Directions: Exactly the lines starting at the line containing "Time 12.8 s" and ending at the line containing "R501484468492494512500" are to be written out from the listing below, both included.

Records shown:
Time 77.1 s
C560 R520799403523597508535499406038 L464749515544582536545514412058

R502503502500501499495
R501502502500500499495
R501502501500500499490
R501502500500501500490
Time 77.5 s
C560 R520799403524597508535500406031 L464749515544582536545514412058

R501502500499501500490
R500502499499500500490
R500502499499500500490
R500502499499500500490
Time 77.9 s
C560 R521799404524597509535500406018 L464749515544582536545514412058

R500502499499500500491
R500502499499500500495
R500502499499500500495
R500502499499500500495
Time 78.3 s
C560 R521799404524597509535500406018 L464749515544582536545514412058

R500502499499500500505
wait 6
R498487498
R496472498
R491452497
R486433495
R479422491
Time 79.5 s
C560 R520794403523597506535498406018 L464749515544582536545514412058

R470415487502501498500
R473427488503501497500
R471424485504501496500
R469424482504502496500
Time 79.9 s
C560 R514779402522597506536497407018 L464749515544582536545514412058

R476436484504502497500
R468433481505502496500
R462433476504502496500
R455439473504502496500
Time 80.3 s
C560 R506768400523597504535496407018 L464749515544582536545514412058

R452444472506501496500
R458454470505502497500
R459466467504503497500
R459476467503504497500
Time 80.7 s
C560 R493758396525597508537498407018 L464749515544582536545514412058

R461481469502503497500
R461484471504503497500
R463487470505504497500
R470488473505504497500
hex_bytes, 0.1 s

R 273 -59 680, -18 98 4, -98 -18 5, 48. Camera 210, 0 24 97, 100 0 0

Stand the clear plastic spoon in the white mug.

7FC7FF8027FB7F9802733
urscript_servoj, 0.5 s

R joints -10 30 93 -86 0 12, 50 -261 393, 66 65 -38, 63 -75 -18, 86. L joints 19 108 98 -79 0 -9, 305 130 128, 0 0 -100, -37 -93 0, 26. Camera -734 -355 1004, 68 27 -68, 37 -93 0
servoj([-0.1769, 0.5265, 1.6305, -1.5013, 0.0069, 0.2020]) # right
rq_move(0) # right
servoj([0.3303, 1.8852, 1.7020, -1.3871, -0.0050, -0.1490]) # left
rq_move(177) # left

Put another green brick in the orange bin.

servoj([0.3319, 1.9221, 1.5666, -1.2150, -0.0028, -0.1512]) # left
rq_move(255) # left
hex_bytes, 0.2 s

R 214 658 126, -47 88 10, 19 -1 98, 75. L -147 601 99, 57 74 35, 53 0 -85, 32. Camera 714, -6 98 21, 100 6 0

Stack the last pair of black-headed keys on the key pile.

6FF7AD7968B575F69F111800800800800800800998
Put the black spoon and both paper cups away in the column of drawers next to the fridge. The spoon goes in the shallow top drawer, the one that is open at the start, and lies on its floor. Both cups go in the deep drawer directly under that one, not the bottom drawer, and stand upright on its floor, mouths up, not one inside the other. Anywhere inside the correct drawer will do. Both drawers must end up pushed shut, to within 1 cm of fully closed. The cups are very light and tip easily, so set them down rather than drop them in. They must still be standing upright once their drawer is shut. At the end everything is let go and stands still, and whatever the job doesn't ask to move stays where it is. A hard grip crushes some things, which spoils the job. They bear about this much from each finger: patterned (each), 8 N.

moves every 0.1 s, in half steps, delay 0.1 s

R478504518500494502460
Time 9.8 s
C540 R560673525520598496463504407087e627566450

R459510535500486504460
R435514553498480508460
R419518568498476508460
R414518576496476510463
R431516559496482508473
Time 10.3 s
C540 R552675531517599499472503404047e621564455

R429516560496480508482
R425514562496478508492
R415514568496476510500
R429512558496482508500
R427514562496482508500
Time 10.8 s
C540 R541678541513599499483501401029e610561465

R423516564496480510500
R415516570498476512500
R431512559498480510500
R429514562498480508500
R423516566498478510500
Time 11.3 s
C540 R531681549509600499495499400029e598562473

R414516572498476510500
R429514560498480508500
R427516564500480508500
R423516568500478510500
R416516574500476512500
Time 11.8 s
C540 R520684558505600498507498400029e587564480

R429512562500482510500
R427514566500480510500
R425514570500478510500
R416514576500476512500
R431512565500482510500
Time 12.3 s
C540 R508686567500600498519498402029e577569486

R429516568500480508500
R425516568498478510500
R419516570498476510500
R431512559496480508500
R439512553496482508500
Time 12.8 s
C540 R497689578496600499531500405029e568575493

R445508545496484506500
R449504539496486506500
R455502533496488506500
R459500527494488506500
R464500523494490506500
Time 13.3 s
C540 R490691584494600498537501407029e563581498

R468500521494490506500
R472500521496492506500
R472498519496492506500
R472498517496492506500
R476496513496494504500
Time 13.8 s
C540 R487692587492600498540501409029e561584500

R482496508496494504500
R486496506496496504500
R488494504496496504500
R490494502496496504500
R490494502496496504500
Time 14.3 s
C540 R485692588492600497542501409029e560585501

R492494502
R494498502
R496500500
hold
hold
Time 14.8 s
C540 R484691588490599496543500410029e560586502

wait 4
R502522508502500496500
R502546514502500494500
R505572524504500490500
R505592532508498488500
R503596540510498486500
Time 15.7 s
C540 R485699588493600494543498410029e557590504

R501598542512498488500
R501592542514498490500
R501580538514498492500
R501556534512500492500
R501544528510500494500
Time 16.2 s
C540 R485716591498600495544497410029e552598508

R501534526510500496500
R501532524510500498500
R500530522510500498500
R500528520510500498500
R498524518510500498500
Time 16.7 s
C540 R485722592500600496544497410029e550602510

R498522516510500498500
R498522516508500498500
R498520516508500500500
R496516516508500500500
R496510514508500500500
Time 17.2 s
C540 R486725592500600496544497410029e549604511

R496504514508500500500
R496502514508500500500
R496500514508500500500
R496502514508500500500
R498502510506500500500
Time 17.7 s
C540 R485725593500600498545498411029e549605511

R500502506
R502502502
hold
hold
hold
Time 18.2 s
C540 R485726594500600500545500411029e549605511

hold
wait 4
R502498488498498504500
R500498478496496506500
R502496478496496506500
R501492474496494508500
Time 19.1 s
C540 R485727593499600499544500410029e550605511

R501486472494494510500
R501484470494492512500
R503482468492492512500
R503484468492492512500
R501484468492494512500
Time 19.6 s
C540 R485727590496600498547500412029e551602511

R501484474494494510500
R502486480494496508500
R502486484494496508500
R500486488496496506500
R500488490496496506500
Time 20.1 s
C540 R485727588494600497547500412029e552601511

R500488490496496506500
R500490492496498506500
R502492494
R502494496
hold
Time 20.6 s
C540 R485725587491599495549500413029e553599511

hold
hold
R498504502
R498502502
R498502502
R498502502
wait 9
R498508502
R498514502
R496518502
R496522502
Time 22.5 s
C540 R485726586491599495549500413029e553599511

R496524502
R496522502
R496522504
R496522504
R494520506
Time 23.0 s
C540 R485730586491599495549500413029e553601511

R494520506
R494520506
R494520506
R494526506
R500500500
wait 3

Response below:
Time 12.8 s
C540 R497689578496600499531500405029e568575493

R445508545496484506500
R449504539496486506500
R455502533496488506500
R459500527494488506500
R464500523494490506500
Time 13.3 s
C540 R490691584494600498537501407029e563581498

R468500521494490506500
R472500521496492506500
R472498519496492506500
R472498517496492506500
R476496513496494504500
Time 13.8 s
C540 R487692587492600498540501409029e561584500

R482496508496494504500
R486496506496496504500
R488494504496496504500
R490494502496496504500
R490494502496496504500
Time 14.3 s
C540 R485692588492600497542501409029e560585501

R492494502
R494498502
R496500500
hold
hold
Time 14.8 s
C540 R484691588490599496543500410029e560586502

wait 4
R502522508502500496500
R502546514502500494500
R505572524504500490500
R505592532508498488500
R503596540510498486500
Time 15.7 s
C540 R485699588493600494543498410029e557590504

R501598542512498488500
R501592542514498490500
R501580538514498492500
R501556534512500492500
R501544528510500494500
Time 16.2 s
C540 R485716591498600495544497410029e552598508

R501534526510500496500
R501532524510500498500
R500530522510500498500
R500528520510500498500
R498524518510500498500
Time 16.7 s
C540 R485722592500600496544497410029e550602510

R498522516510500498500
R498522516508500498500
R498520516508500500500
R496516516508500500500
R496510514508500500500
Time 17.2 s
C540 R486725592500600496544497410029e549604511

R496504514508500500500
R496502514508500500500
R496500514508500500500
R496502514508500500500
R498502510506500500500
Time 17.7 s
C540 R485725593500600498545498411029e549605511

R500502506
R502502502
hold
hold
hold
Time 18.2 s
C540 R485726594500600500545500411029e549605511

hold
wait 4
R502498488498498504500
R500498478496496506500
R502496478496496506500
R501492474496494508500
Time 19.1 s
C540 R485727593499600499544500410029e550605511

R501486472494494510500
R501484470494492512500
R503482468492492512500
R503484468492492512500
R501484468492494512500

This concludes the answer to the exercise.